Virtual Service and mutual tls

Hi, I’ve tried the helloworld task from the istio examples and all is working fine.
Now I’ve tried with a nginx deployment and then expose the service with gateway e vs like before.

But, until I apply a destinationrule that disable the tls mode I cant’t reach the service.
Why have I this behavior?
With the helloworld example I don’t need a destinationrule to reach the vs.
What I’m missing?

Hi @mcastro,

I can’t say what’s going wrong from your description, but can you add the yaml so I can take a look at it, or point me to a repo where I can see it?

Hi @rob,
thanks for repling.
The “helloworld” example that is working is this
Then I’ve tried a similar configuration doing this (in an istio injection enabled namespace):
kubectl create deploy --image=nginx nginx
kubectl expose deploy nginx --port=80 --type=NodePort

and then I’ve applied this virtual service on the same gateway.
Now the only way I’m able to reach nginx with vs is by disabling the tls with a destinationrule.

I send you an update @rob, I tried the same nginx configuration on gke and it works fine.
It could be possible it is related to che cluster conf (the first environment is a multi-cluster installation with Shared control plane (multi-network).

Hey, sorry for the delay @mcastro, I tried this as well on minikube too and it worked. I’ve never tried a multi cluster scenario.
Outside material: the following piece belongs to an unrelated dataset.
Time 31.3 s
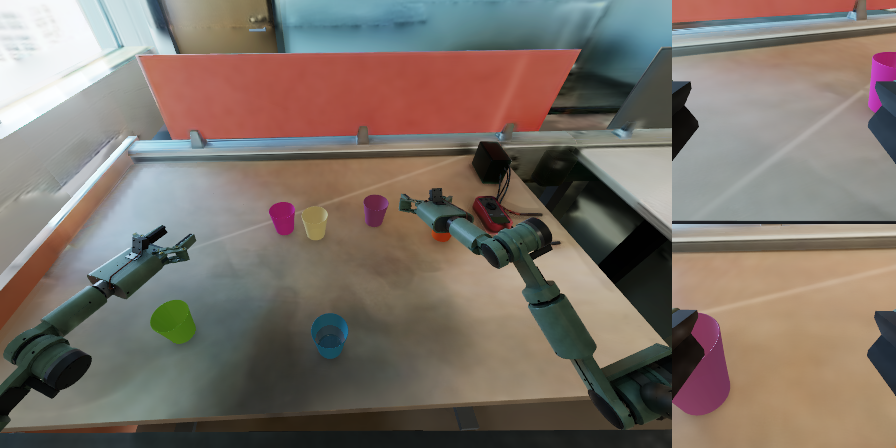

It might help to look at the envoy proxy logs for the ingress gateway and nginx to see if there is a clue in there as to why it’s not working without disabling mtls. If you’d like to get some of the logs I can take a look since I can’t reproduce your cluster setup.

One question here that might be relevant is the placement of the pods. In your initial scenario are the gateway and nginx pods in different clusters?

Hi @rob,
all the gw, virtual service and pods are on the main cluster.
On the ingress-geteway logs I’ve got this:
[2019-10-09T07:30:07.564Z] "GET /nginx/ HTTP/1.1" 503 UF,URX "-" "TLS error: 268435703:SSL routines:OPENSSL_internal:WRONG_VERSION_NUMBER" 0 91 71 - "" "Mozilla/5.0 (Windows NT 10.0; Win64; x64) AppleWebKit/537.36 (KHTML, like Gecko) Chrome/77.0.3865.90 Safari/537.36" "c8b0410c-a5e6-46ae-a5c0-0d596ec36394" "X.X.X.X" "X.X.X.X80" outbound|80||nginx.demo.svc.cluster.local - X.X.X.X:80 X.X.X.X:55512 -

I also have this output for tls-check:
nginx.demo.svc.cluster.local:80 OK mTLS mTLS default/demo disable-mtls/demo

Hi @rob,
I did the same test on GKE with istio “strict” and on minikube.
On minikube it works, on gke it does not.

I find out it was a problem with the istio version. Version 1.2.5 has some kind of issue with exposing vs and mTLS.

Sorry @mcastro, I had access to a GKE cluster, but I no longer do. That’s interesting though. When I had been using 1.2.5 on my prior GKE cluster (i installed it manually, not using the version that GKE can install), I had mTLS enabled everywhere, except on a database due to other constraints. Is there an Istio bug with this issue described in it that you know of?

I did not find anything about it, but once I updated to version 1.3.3 the issue was gone.